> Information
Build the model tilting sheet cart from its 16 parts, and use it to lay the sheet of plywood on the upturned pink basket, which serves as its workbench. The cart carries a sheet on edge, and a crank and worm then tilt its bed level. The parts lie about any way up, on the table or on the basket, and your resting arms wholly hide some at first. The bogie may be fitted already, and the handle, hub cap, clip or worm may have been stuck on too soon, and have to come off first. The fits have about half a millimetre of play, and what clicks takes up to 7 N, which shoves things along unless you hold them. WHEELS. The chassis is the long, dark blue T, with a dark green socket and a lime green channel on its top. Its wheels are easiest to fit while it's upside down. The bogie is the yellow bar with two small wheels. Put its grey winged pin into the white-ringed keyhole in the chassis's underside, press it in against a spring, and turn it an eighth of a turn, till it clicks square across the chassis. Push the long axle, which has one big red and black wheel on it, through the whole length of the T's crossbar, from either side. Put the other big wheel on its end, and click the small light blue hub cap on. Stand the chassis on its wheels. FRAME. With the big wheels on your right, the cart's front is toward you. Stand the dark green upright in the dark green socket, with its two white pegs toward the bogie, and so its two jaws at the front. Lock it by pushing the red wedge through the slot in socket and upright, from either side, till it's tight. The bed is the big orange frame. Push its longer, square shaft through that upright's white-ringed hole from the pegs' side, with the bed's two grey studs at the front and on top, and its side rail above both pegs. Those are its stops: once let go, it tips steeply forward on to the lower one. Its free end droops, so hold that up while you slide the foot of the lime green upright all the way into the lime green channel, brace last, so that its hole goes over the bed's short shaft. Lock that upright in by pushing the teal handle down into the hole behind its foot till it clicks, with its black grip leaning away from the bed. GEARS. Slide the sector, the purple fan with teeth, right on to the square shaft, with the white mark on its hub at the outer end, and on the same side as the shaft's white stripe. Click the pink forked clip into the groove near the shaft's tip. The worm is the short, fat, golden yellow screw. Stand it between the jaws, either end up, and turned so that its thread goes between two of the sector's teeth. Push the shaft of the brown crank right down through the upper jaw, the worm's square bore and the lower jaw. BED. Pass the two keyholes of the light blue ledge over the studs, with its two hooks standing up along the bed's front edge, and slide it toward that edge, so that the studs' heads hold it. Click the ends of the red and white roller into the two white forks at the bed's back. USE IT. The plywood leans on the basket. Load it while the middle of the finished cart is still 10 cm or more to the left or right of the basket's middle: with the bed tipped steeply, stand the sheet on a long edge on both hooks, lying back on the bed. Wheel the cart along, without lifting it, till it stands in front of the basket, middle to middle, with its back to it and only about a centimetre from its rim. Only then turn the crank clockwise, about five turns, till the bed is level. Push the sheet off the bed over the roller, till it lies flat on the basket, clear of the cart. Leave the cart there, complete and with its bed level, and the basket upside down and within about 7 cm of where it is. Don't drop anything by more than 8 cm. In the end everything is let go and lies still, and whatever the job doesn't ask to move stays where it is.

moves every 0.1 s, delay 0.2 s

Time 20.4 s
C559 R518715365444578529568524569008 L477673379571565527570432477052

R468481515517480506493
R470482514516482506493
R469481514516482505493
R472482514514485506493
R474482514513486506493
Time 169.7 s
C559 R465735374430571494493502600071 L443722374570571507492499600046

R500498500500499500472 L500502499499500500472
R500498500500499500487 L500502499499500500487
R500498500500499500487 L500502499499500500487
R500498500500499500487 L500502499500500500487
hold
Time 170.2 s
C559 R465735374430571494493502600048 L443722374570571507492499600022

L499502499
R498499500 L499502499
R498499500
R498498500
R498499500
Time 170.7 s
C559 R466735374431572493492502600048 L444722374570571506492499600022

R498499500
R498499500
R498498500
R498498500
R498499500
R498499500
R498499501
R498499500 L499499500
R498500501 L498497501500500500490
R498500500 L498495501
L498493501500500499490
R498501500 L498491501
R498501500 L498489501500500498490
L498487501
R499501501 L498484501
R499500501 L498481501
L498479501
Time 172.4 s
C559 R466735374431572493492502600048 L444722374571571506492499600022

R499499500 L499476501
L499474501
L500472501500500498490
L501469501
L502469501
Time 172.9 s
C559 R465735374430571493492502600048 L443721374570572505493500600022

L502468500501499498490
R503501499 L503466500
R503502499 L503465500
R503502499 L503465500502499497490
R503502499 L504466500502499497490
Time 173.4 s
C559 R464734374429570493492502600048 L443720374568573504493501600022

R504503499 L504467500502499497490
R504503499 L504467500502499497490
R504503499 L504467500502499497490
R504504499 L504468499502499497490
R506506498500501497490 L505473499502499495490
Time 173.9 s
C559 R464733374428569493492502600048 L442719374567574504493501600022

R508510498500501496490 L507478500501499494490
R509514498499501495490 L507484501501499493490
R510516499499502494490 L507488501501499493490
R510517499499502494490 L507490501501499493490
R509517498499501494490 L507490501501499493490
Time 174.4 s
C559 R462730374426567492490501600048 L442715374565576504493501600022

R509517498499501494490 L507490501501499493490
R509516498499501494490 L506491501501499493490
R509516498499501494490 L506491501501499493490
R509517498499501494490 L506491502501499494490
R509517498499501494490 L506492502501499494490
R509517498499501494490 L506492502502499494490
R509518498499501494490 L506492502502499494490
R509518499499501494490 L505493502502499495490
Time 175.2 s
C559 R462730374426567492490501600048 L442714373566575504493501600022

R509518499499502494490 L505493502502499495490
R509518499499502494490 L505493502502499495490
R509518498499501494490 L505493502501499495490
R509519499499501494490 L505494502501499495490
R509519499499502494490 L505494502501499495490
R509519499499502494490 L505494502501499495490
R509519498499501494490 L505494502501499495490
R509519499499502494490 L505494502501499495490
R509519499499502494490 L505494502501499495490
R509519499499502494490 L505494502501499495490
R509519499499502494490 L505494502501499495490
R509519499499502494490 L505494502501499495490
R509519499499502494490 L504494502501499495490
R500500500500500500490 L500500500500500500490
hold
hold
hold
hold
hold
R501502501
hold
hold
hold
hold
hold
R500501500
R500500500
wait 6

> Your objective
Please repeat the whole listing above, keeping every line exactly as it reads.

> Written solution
Build the model tilting sheet cart from its 16 parts, and use it to lay the sheet of plywood on the upturned pink basket, which serves as its workbench. The cart carries a sheet on edge, and a crank and worm then tilt its bed level. The parts lie about any way up, on the table or on the basket, and your resting arms wholly hide some at first. The bogie may be fitted already, and the handle, hub cap, clip or worm may have been stuck on too soon, and have to come off first. The fits have about half a millimetre of play, and what clicks takes up to 7 N, which shoves things along unless you hold them. WHEELS. The chassis is the long, dark blue T, with a dark green socket and a lime green channel on its top. Its wheels are easiest to fit while it's upside down. The bogie is the yellow bar with two small wheels. Put its grey winged pin into the white-ringed keyhole in the chassis's underside, press it in against a spring, and turn it an eighth of a turn, till it clicks square across the chassis. Push the long axle, which has one big red and black wheel on it, through the whole length of the T's crossbar, from either side. Put the other big wheel on its end, and click the small light blue hub cap on. Stand the chassis on its wheels. FRAME. With the big wheels on your right, the cart's front is toward you. Stand the dark green upright in the dark green socket, with its two white pegs toward the bogie, and so its two jaws at the front. Lock it by pushing the red wedge through the slot in socket and upright, from either side, till it's tight. The bed is the big orange frame. Push its longer, square shaft through that upright's white-ringed hole from the pegs' side, with the bed's two grey studs at the front and on top, and its side rail above both pegs. Those are its stops: once let go, it tips steeply forward on to the lower one. Its free end droops, so hold that up while you slide the foot of the lime green upright all the way into the lime green channel, brace last, so that its hole goes over the bed's short shaft. Lock that upright in by pushing the teal handle down into the hole behind its foot till it clicks, with its black grip leaning away from the bed. GEARS. Slide the sector, the purple fan with teeth, right on to the square shaft, with the white mark on its hub at the outer end, and on the same side as the shaft's white stripe. Click the pink forked clip into the groove near the shaft's tip. The worm is the short, fat, golden yellow screw. Stand it between the jaws, either end up, and turned so that its thread goes between two of the sector's teeth. Push the shaft of the brown crank right down through the upper jaw, the worm's square bore and the lower jaw. BED. Pass the two keyholes of the light blue ledge over the studs, with its two hooks standing up along the bed's front edge, and slide it toward that edge, so that the studs' heads hold it. Click the ends of the red and white roller into the two white forks at the bed's back. USE IT. The plywood leans on the basket. Load it while the middle of the finished cart is still 10 cm or more to the left or right of the basket's middle: with the bed tipped steeply, stand the sheet on a long edge on both hooks, lying back on the bed. Wheel the cart along, without lifting it, till it stands in front of the basket, middle to middle, with its back to it and only about a centimetre from its rim. Only then turn the crank clockwise, about five turns, till the bed is level. Push the sheet off the bed over the roller, till it lies flat on the basket, clear of the cart. Leave the cart there, complete and with its bed level, and the basket upside down and within about 7 cm of where it is. Don't drop anything by more than 8 cm. In the end everything is let go and lies still, and whatever the job doesn't ask to move stays where it is.

moves every 0.1 s, delay 0.2 s

Time 20.4 s
C559 R518715365444578529568524569008 L477673379571565527570432477052

R468481515517480506493
R470482514516482506493
R469481514516482505493
R472482514514485506493
R474482514513486506493
Time 169.7 s
C559 R465735374430571494493502600071 L443722374570571507492499600046

R500498500500499500472 L500502499499500500472
R500498500500499500487 L500502499499500500487
R500498500500499500487 L500502499499500500487
R500498500500499500487 L500502499500500500487
hold
Time 170.2 s
C559 R465735374430571494493502600048 L443722374570571507492499600022

L499502499
R498499500 L499502499
R498499500
R498498500
R498499500
Time 170.7 s
C559 R466735374431572493492502600048 L444722374570571506492499600022

R498499500
R498499500
R498498500
R498498500
R498499500
R498499500
R498499501
R498499500 L499499500
R498500501 L498497501500500500490
R498500500 L498495501
L498493501500500499490
R498501500 L498491501
R498501500 L498489501500500498490
L498487501
R499501501 L498484501
R499500501 L498481501
L498479501
Time 172.4 s
C559 R466735374431572493492502600048 L444722374571571506492499600022

R499499500 L499476501
L499474501
L500472501500500498490
L501469501
L502469501
Time 172.9 s
C559 R465735374430571493492502600048 L443721374570572505493500600022

L502468500501499498490
R503501499 L503466500
R503502499 L503465500
R503502499 L503465500502499497490
R503502499 L504466500502499497490
Time 173.4 s
C559 R464734374429570493492502600048 L443720374568573504493501600022

R504503499 L504467500502499497490
R504503499 L504467500502499497490
R504503499 L504467500502499497490
R504504499 L504468499502499497490
R506506498500501497490 L505473499502499495490
Time 173.9 s
C559 R464733374428569493492502600048 L442719374567574504493501600022

R508510498500501496490 L507478500501499494490
R509514498499501495490 L507484501501499493490
R510516499499502494490 L507488501501499493490
R510517499499502494490 L507490501501499493490
R509517498499501494490 L507490501501499493490
Time 174.4 s
C559 R462730374426567492490501600048 L442715374565576504493501600022

R509517498499501494490 L507490501501499493490
R509516498499501494490 L506491501501499493490
R509516498499501494490 L506491501501499493490
R509517498499501494490 L506491502501499494490
R509517498499501494490 L506492502501499494490
R509517498499501494490 L506492502502499494490
R509518498499501494490 L506492502502499494490
R509518499499501494490 L505493502502499495490
Time 175.2 s
C559 R462730374426567492490501600048 L442714373566575504493501600022

R509518499499502494490 L505493502502499495490
R509518499499502494490 L505493502502499495490
R509518498499501494490 L505493502501499495490
R509519499499501494490 L505494502501499495490
R509519499499502494490 L505494502501499495490
R509519499499502494490 L505494502501499495490
R509519498499501494490 L505494502501499495490
R509519499499502494490 L505494502501499495490
R509519499499502494490 L505494502501499495490
R509519499499502494490 L505494502501499495490
R509519499499502494490 L505494502501499495490
R509519499499502494490 L505494502501499495490
R509519499499502494490 L504494502501499495490
R500500500500500500490 L500500500500500500490
hold
hold
hold
hold
hold
R501502501
hold
hold
hold
hold
hold
R500501500
R500500500
wait 6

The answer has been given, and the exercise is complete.